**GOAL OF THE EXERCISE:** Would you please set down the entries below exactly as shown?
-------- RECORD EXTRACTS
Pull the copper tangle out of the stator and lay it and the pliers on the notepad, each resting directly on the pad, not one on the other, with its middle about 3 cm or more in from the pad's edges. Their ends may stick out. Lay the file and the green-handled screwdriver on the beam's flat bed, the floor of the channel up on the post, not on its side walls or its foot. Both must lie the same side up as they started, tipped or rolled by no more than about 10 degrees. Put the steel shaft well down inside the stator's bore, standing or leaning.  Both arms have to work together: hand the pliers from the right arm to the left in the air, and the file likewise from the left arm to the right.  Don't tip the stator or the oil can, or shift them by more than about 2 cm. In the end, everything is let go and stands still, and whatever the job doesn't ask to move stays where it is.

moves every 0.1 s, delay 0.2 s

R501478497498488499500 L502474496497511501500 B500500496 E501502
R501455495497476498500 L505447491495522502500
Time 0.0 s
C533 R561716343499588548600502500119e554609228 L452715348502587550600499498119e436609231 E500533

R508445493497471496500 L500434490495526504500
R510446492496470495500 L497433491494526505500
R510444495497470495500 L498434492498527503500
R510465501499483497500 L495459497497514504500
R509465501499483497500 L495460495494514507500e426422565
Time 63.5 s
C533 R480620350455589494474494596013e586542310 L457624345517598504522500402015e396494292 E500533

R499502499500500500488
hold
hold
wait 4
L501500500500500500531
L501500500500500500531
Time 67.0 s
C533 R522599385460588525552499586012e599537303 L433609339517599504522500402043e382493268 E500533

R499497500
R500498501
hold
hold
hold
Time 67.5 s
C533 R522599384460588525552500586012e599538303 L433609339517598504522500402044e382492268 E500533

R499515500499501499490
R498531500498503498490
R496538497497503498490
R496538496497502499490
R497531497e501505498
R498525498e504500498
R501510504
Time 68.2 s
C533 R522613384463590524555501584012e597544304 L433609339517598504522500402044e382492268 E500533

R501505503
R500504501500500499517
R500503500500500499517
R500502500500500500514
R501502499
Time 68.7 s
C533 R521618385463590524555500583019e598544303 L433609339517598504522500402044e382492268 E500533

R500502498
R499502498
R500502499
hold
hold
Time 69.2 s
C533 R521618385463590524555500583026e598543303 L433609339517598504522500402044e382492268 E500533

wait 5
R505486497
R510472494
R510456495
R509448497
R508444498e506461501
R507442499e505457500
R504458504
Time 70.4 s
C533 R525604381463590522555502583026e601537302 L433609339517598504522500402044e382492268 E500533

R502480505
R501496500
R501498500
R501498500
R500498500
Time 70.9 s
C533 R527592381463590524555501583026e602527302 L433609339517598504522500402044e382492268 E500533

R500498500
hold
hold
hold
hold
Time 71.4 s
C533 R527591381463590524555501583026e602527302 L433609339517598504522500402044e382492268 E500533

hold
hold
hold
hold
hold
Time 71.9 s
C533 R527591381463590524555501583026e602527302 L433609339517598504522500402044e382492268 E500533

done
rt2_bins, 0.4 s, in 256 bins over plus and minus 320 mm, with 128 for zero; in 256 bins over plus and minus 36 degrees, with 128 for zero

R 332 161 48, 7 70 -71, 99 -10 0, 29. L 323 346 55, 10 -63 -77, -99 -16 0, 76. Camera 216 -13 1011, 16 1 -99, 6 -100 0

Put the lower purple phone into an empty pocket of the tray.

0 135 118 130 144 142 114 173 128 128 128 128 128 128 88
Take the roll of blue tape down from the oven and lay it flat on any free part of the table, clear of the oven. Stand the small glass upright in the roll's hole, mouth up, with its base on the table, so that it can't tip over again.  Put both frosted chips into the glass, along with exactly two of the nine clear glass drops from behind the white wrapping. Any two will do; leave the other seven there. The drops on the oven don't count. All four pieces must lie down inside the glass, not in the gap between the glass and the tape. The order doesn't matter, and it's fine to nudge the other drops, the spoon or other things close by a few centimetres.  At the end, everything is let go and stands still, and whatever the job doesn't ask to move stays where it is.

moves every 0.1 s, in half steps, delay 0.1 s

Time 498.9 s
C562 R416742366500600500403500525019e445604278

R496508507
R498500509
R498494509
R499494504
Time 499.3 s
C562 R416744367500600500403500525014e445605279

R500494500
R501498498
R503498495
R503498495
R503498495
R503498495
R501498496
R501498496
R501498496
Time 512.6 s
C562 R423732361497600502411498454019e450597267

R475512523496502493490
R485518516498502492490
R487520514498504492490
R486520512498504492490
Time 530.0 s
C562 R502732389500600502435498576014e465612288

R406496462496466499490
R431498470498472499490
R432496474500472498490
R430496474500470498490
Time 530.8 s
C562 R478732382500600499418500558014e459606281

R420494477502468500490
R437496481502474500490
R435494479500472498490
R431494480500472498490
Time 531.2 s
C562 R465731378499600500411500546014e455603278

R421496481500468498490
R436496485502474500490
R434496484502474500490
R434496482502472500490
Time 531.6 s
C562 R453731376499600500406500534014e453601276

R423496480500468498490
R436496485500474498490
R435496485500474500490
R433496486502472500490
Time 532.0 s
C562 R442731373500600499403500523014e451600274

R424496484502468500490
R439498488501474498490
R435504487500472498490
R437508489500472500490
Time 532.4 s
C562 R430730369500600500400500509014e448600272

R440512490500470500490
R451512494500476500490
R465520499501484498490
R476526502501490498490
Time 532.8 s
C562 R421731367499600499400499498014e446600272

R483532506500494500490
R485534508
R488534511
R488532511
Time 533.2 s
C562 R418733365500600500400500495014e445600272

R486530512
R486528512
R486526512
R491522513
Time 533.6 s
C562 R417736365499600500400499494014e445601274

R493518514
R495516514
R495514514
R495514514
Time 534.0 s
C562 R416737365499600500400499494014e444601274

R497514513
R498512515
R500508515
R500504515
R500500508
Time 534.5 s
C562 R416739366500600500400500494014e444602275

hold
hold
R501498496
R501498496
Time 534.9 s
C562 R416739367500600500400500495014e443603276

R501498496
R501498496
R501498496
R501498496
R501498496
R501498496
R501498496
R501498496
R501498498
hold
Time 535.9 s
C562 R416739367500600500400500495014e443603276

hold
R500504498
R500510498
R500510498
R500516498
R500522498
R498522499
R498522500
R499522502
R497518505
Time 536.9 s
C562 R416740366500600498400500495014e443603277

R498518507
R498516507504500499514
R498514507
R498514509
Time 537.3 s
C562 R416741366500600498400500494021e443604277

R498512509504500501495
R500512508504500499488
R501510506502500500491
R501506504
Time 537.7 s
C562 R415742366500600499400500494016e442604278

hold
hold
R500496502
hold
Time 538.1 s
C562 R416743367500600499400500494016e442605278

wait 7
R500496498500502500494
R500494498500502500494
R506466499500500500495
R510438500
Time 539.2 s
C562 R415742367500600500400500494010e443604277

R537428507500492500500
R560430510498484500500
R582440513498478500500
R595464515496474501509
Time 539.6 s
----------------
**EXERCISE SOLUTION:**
Pull the copper tangle out of the stator and lay it and the pliers on the notepad, each resting directly on the pad, not one on the other, with its middle about 3 cm or more in from the pad's edges. Their ends may stick out. Lay the file and the green-handled screwdriver on the beam's flat bed, the floor of the channel up on the post, not on its side walls or its foot. Both must lie the same side up as they started, tipped or rolled by no more than about 10 degrees. Put the steel shaft well down inside the stator's bore, standing or leaning.  Both arms have to work together: hand the pliers from the right arm to the left in the air, and the file likewise from the left arm to the right.  Don't tip the stator or the oil can, or shift them by more than about 2 cm. In the end, everything is let go and stands still, and whatever the job doesn't ask to move stays where it is.

moves every 0.1 s, delay 0.2 s

R501478497498488499500 L502474496497511501500 B500500496 E501502
R501455495497476498500 L505447491495522502500
Time 0.0 s
C533 R561716343499588548600502500119e554609228 L452715348502587550600499498119e436609231 E500533

R508445493497471496500 L500434490495526504500
R510446492496470495500 L497433491494526505500
R510444495497470495500 L498434492498527503500
R510465501499483497500 L495459497497514504500
R509465501499483497500 L495460495494514507500e426422565
Time 63.5 s
C533 R480620350455589494474494596013e586542310 L457624345517598504522500402015e396494292 E500533

R499502499500500500488
hold
hold
wait 4
L501500500500500500531
L501500500500500500531
Time 67.0 s
C533 R522599385460588525552499586012e599537303 L433609339517599504522500402043e382493268 E500533

R499497500
R500498501
hold
hold
hold
Time 67.5 s
C533 R522599384460588525552500586012e599538303 L433609339517598504522500402044e382492268 E500533

R499515500499501499490
R498531500498503498490
R496538497497503498490
R496538496497502499490
R497531497e501505498
R498525498e504500498
R501510504
Time 68.2 s
C533 R522613384463590524555501584012e597544304 L433609339517598504522500402044e382492268 E500533

R501505503
R500504501500500499517
R500503500500500499517
R500502500500500500514
R501502499
Time 68.7 s
C533 R521618385463590524555500583019e598544303 L433609339517598504522500402044e382492268 E500533

R500502498
R499502498
R500502499
hold
hold
Time 69.2 s
C533 R521618385463590524555500583026e598543303 L433609339517598504522500402044e382492268 E500533

wait 5
R505486497
R510472494
R510456495
R509448497
R508444498e506461501
R507442499e505457500
R504458504
Time 70.4 s
C533 R525604381463590522555502583026e601537302 L433609339517598504522500402044e382492268 E500533

R502480505
R501496500
R501498500
R501498500
R500498500
Time 70.9 s
C533 R527592381463590524555501583026e602527302 L433609339517598504522500402044e382492268 E500533

R500498500
hold
hold
hold
hold
Time 71.4 s
C533 R527591381463590524555501583026e602527302 L433609339517598504522500402044e382492268 E500533

hold
hold
hold
hold
hold
Time 71.9 s
C533 R527591381463590524555501583026e602527302 L433609339517598504522500402044e382492268 E500533

done
rt2_bins, 0.4 s, in 256 bins over plus and minus 320 mm, with 128 for zero; in 256 bins over plus and minus 36 degrees, with 128 for zero

R 332 161 48, 7 70 -71, 99 -10 0, 29. L 323 346 55, 10 -63 -77, -99 -16 0, 76. Camera 216 -13 1011, 16 1 -99, 6 -100 0

Put the lower purple phone into an empty pocket of the tray.

0 135 118 130 144 142 114 173 128 128 128 128 128 128 88
Take the roll of blue tape down from the oven and lay it flat on any free part of the table, clear of the oven. Stand the small glass upright in the roll's hole, mouth up, with its base on the table, so that it can't tip over again.  Put both frosted chips into the glass, along with exactly two of the nine clear glass drops from behind the white wrapping. Any two will do; leave the other seven there. The drops on the oven don't count. All four pieces must lie down inside the glass, not in the gap between the glass and the tape. The order doesn't matter, and it's fine to nudge the other drops, the spoon or other things close by a few centimetres.  At the end, everything is let go and stands still, and whatever the job doesn't ask to move stays where it is.

moves every 0.1 s, in half steps, delay 0.1 s

Time 498.9 s
C562 R416742366500600500403500525019e445604278

R496508507
R498500509
R498494509
R499494504
Time 499.3 s
C562 R416744367500600500403500525014e445605279

R500494500
R501498498
R503498495
R503498495
R503498495
R503498495
R501498496
R501498496
R501498496
Time 512.6 s
C562 R423732361497600502411498454019e450597267

R475512523496502493490
R485518516498502492490
R487520514498504492490
R486520512498504492490
Time 530.0 s
C562 R502732389500600502435498576014e465612288

R406496462496466499490
R431498470498472499490
R432496474500472498490
R430496474500470498490
Time 530.8 s
C562 R478732382500600499418500558014e459606281

R420494477502468500490
R437496481502474500490
R435494479500472498490
R431494480500472498490
Time 531.2 s
C562 R465731378499600500411500546014e455603278

R421496481500468498490
R436496485502474500490
R434496484502474500490
R434496482502472500490
Time 531.6 s
C562 R453731376499600500406500534014e453601276

R423496480500468498490
R436496485500474498490
R435496485500474500490
R433496486502472500490
Time 532.0 s
C562 R442731373500600499403500523014e451600274

R424496484502468500490
R439498488501474498490
R435504487500472498490
R437508489500472500490
Time 532.4 s
C562 R430730369500600500400500509014e448600272

R440512490500470500490
R451512494500476500490
R465520499501484498490
R476526502501490498490
Time 532.8 s
C562 R421731367499600499400499498014e446600272

R483532506500494500490
R485534508
R488534511
R488532511
Time 533.2 s
C562 R418733365500600500400500495014e445600272

R486530512
R486528512
R486526512
R491522513
Time 533.6 s
C562 R417736365499600500400499494014e445601274

R493518514
R495516514
R495514514
R495514514
Time 534.0 s
C562 R416737365499600500400499494014e444601274

R497514513
R498512515
R500508515
R500504515
R500500508
Time 534.5 s
C562 R416739366500600500400500494014e444602275

hold
hold
R501498496
R501498496
Time 534.9 s
C562 R416739367500600500400500495014e443603276

R501498496
R501498496
R501498496
R501498496
R501498496
R501498496
R501498496
R501498496
R501498498
hold
Time 535.9 s
C562 R416739367500600500400500495014e443603276

hold
R500504498
R500510498
R500510498
R500516498
R500522498
R498522499
R498522500
R499522502
R497518505
Time 536.9 s
C562 R416740366500600498400500495014e443603277

R498518507
R498516507504500499514
R498514507
R498514509
Time 537.3 s
C562 R416741366500600498400500494021e443604277

R498512509504500501495
R500512508504500499488
R501510506502500500491
R501506504
Time 537.7 s
C562 R415742366500600499400500494016e442604278

hold
hold
R500496502
hold
Time 538.1 s
C562 R416743367500600499400500494016e442605278

wait 7
R500496498500502500494
R500494498500502500494
R506466499500500500495
R510438500
Time 539.2 s
C562 R415742367500600500400500494010e443604277

R537428507500492500500
R560430510498484500500
R582440513498478500500
R595464515496474501509
Time 539.6 s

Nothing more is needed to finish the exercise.